Big old tears struggle to get out but I rebuke them back. I look at the judge in remorse for having committed the ultimate foolishness – taking my safety and that of my child in my own hands.

“Your Honor everything happened fast, I barely had time to register. I simply didn’t want to believe it. Things like this, well, they don’t happen to people like us – at least they are not supposed to.”

“So, what made you report the incident to the police on Monday?”

I wring my hands; pinch my forearm hard to stop the jitters.

“I stopped off at a friend’s house on Monday morning. I was distraught – in shock. I told her what happened. She saw the wounds and bruises that I had not. She drove me to the police station to file a report. I didn’t want to go. I was mortified. What I felt was beyond words your Honor, especially when they asked me to take my shirt off so they could take pictures.”

“I see the photographs here.”

“I was assaulted, injured and utterly humiliated by the one who was supposed to protect. I had given this man my word. Something happened to him and he attacked. I will never understand why.”

This and That

At the tender age of 6 a child walks in on an argument between her parents. There is a sharp and shiny object wielded and a man is backed into a wall. His body touches the scorching wall heater; he yelps and leaps sideways. The child screams. The man and the woman turn to her in astonishment. An old woman appears, grabs the child and scurries away to a bedroom where she holds the child until the shivers stop.

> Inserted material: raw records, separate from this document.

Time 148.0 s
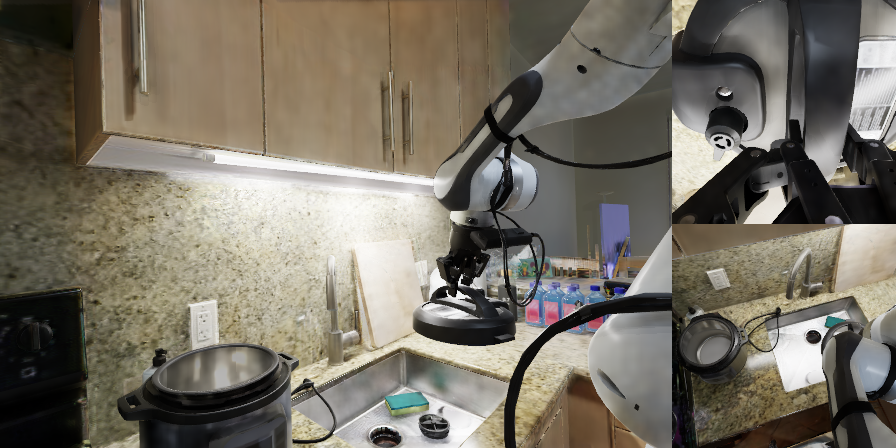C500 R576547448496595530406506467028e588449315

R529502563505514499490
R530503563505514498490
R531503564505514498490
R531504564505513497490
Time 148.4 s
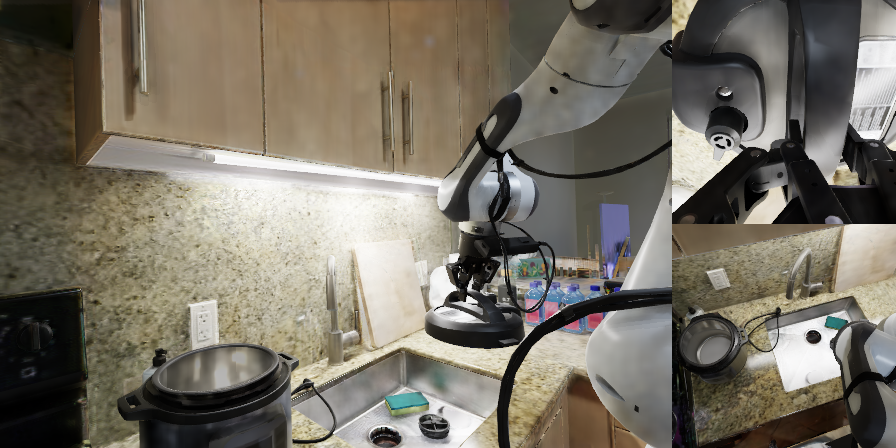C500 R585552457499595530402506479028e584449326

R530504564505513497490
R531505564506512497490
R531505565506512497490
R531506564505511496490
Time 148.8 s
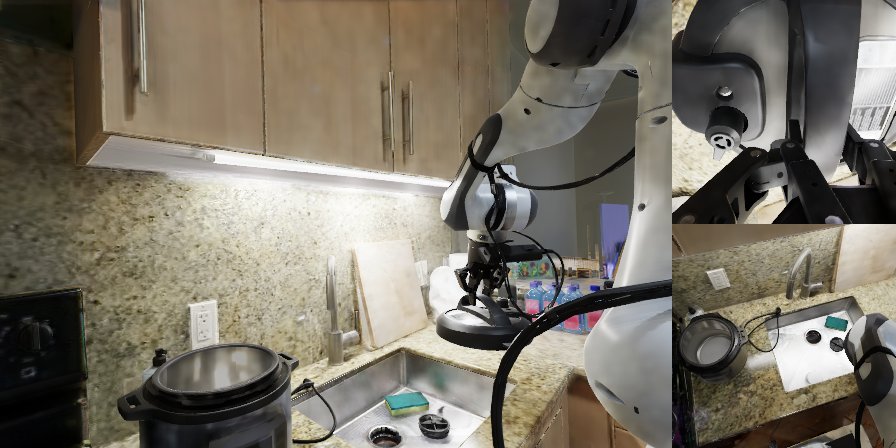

There is a kettle that is thrown across a room, the spout of which catches the corner of the man’s right eye, slashing and bruising as the contents pour everywhere on its downward journey. Mayhem and terror – pillage of the soul. The child, now an adult, catches a rare glimpse of the sickness within – and wonders – “Still?”

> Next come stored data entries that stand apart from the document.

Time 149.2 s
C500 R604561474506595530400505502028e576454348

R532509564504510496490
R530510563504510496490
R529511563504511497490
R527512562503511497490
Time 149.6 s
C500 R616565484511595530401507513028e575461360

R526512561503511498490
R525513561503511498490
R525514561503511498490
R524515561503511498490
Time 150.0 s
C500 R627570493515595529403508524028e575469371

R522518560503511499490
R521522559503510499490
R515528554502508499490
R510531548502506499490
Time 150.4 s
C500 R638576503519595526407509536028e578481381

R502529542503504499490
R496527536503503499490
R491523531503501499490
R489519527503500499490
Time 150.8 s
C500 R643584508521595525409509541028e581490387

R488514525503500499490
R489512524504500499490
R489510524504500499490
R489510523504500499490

Domestic abuse – the macabre dance deftly performed on the tightrope of trauma bonds – of fear, guilt and control. Two people meet – attach and take their place on the stage – and the show begins – the past is repeated in front of the innocent spectators – prisoners of circumstance. And for the show to go on, realities are denied, history is rewritten, and atrocities are justified and lauded – in the name of love. And at the end – what is there? A marriage whose shell may glisten with every manifestation of success but within is nothing but a sham, a farce – a melodramatic comedy. And nobody knows the truth – ever – but the dancers.

I remember the old woman now long gone – the warmth of her embrace, the soft kisses, the lullaby, the shivers and her words. She holds my hand momentarily as I walk out of the courthouse. The tears can wait – for now there is relief. The cycle is broken – the dance is no more. I take heart, look to the heavens and greet the next chapter of life – flying solo.


You might have told me love was not enough

You might have lied and told me that it was,

The gilded cage and the holy three

Don’t tell the truth as far as I can see*


Glossary of Persian Terms

Ab-e-roo Dignity
My beloved
Cheekar daree mikoni?
What are you doing?
Prostitute, Slut
Pimp (male or female)
Pedareto dar miaram
I will do you in.
Pesare man? Hargez
My son? Never.
Tooleh-at ro bardar gom sho boro:
Take your runt and get lost.


* The refrain lyrics from “The Gilded Cage” by Jonatha Brooke.